Updated: Apr 6, 2021
Due to the pandemic, people are no strangers to wearing face masks - it has been the norm for several months now. Although in-person learning has experienced its share of communication barriers, we are now seeing innovative alternatives to enhance mask communication from students at Howard Connect Academy. Students have found a work around to express themselves. The solution? Incorporating coding and micro:bit technology into each personalized face mask.
Scott Rosenow, the school’s digital fabrication specialist (a.k.a. invention discovery designer), works with students in their school space known as the invention collaboratory – a laboratory of invention, innovation, and experience. When Rosenow planned to introduce electronics to his seventh grade students, he wanted them to have the opportunity to create something tangible instead of just simply using the technology. That’s when SparkFun’s micro:bit inventor kits came into play. Wearing face masks presented problems reading facial expressions, as well as understanding what others were saying. Thus, what started as learning basic micro:bit functions and programming, turned into brainstorming new ways students could communicate better with each other.

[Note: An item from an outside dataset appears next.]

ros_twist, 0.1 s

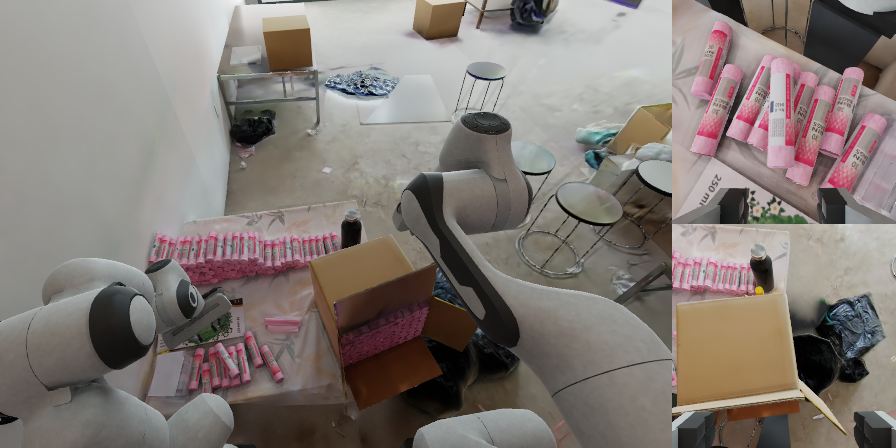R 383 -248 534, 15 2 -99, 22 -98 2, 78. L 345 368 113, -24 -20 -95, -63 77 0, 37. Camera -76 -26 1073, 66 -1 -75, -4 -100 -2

When students began looking at innovative solutions with their micro:bit kits, the thought of incorporating technology to better express themselves through their masks intrigued them. They began exploring basic tasks at first, making animated shapes, symbols, and even their own names appear across the micro:bit screen. “We then realized with the new micro:bit version, which PEF was able to lend to us to use and test, we could use features to turn what we’d been learning into a chat message with its built-in radio function,” shared Rosenow.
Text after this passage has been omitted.